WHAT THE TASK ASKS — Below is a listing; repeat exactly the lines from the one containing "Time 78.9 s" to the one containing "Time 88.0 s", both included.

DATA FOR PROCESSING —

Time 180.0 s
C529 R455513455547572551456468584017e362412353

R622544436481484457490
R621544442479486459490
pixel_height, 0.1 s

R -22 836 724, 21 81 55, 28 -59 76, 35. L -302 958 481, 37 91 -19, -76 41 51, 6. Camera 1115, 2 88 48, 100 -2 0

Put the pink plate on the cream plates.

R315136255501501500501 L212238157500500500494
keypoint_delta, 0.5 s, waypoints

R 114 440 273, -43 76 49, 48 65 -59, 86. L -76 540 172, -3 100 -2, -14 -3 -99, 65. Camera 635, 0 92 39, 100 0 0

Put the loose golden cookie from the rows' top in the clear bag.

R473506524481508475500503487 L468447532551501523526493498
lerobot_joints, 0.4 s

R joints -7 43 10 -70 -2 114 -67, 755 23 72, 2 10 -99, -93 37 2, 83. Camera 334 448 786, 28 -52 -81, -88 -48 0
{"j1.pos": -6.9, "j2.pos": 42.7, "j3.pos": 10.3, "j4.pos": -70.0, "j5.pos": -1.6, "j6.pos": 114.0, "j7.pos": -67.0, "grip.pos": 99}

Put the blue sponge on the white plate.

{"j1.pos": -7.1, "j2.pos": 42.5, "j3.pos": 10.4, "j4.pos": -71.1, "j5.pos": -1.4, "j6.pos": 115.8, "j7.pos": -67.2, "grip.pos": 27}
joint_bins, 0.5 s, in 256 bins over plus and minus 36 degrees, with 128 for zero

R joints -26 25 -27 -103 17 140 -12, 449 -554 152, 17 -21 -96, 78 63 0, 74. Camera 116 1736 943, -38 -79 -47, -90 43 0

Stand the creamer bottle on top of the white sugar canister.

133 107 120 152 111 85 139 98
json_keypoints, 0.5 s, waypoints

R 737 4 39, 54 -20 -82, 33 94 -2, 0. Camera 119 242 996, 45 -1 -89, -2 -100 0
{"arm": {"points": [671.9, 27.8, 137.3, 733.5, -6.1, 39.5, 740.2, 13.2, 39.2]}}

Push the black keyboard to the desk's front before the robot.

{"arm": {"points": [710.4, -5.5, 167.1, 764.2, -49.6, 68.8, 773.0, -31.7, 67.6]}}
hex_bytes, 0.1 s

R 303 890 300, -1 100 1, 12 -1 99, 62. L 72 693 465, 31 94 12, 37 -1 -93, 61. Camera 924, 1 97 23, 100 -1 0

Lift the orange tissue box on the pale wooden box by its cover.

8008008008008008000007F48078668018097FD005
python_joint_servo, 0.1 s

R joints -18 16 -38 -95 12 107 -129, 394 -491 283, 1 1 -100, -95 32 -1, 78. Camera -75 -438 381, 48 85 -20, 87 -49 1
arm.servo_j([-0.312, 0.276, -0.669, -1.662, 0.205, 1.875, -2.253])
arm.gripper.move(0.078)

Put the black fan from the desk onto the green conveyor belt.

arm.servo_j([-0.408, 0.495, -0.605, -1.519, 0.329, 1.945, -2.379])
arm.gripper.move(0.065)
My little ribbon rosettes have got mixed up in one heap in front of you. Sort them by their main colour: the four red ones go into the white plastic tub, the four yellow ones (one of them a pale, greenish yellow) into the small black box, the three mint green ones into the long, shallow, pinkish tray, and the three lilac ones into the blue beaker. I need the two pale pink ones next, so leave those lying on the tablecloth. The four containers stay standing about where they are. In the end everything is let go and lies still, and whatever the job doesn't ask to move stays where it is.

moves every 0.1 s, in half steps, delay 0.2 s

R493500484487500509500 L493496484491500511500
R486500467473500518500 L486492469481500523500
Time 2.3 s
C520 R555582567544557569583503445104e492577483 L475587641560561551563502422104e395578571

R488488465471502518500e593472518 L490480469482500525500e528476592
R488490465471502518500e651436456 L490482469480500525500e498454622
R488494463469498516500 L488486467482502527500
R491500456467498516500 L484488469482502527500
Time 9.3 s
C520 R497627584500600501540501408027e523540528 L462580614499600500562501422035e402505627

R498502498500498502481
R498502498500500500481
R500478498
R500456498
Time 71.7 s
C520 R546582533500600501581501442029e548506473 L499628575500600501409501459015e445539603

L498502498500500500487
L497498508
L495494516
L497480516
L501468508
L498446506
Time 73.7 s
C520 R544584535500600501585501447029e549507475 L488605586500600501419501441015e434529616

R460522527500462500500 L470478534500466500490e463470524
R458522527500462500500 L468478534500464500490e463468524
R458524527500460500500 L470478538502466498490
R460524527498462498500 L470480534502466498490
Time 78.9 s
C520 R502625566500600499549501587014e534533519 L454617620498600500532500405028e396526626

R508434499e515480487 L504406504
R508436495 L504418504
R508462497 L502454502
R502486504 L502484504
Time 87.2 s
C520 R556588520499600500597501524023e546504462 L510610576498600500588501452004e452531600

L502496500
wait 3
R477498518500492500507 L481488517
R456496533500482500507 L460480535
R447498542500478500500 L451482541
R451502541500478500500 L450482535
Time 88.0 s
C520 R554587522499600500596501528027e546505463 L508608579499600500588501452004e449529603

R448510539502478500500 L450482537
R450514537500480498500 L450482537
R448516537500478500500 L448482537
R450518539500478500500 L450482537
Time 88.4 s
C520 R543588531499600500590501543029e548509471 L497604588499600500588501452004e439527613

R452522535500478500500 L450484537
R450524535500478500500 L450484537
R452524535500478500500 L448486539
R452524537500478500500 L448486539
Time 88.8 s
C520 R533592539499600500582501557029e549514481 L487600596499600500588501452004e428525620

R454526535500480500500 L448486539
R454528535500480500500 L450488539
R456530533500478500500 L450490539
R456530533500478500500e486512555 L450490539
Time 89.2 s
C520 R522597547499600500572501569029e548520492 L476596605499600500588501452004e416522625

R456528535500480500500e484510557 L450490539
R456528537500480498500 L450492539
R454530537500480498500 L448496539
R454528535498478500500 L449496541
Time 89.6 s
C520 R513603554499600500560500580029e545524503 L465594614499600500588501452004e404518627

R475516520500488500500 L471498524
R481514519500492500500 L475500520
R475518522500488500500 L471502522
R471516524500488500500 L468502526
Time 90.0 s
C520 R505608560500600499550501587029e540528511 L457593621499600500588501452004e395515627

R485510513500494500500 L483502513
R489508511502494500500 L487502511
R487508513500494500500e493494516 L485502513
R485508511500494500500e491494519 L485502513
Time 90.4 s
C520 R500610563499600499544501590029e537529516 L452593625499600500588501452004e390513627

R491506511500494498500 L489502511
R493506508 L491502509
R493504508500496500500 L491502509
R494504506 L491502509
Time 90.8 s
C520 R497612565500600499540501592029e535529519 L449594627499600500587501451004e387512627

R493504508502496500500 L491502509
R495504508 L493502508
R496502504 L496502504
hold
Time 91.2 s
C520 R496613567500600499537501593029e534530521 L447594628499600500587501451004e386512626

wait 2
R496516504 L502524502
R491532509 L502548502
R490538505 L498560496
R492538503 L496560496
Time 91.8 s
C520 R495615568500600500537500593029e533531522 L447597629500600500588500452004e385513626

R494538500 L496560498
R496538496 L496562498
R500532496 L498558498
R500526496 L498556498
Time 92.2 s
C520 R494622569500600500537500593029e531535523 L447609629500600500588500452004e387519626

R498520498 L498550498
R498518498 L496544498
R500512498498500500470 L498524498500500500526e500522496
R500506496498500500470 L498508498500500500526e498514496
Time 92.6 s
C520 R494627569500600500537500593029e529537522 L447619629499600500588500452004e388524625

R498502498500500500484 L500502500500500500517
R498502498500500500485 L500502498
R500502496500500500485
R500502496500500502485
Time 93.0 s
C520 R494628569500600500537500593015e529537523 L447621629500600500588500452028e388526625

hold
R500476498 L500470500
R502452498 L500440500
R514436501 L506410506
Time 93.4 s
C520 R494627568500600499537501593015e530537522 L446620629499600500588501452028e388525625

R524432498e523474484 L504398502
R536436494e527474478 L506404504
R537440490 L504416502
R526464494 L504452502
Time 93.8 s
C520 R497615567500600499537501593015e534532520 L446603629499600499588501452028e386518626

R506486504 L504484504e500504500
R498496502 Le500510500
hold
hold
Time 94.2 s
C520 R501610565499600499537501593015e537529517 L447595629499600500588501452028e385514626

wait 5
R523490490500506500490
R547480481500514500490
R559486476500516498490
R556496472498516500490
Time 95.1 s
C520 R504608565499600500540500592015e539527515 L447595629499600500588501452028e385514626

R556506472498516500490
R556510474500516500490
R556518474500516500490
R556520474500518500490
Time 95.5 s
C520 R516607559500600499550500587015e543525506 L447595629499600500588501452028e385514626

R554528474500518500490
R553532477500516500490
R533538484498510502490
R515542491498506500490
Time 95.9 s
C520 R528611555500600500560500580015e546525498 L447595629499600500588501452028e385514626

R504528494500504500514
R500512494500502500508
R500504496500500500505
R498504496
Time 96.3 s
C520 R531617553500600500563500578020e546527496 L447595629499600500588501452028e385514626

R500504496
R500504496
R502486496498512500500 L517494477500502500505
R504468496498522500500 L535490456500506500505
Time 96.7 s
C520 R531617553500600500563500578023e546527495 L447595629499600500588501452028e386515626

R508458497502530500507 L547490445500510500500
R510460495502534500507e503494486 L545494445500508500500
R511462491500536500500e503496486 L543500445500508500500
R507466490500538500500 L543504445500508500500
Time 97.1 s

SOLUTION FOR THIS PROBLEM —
Time 78.9 s
C520 R502625566500600499549501587014e534533519 L454617620498600500532500405028e396526626

R508434499e515480487 L504406504
R508436495 L504418504
R508462497 L502454502
R502486504 L502484504
Time 87.2 s
C520 R556588520499600500597501524023e546504462 L510610576498600500588501452004e452531600

L502496500
wait 3
R477498518500492500507 L481488517
R456496533500482500507 L460480535
R447498542500478500500 L451482541
R451502541500478500500 L450482535
Time 88.0 s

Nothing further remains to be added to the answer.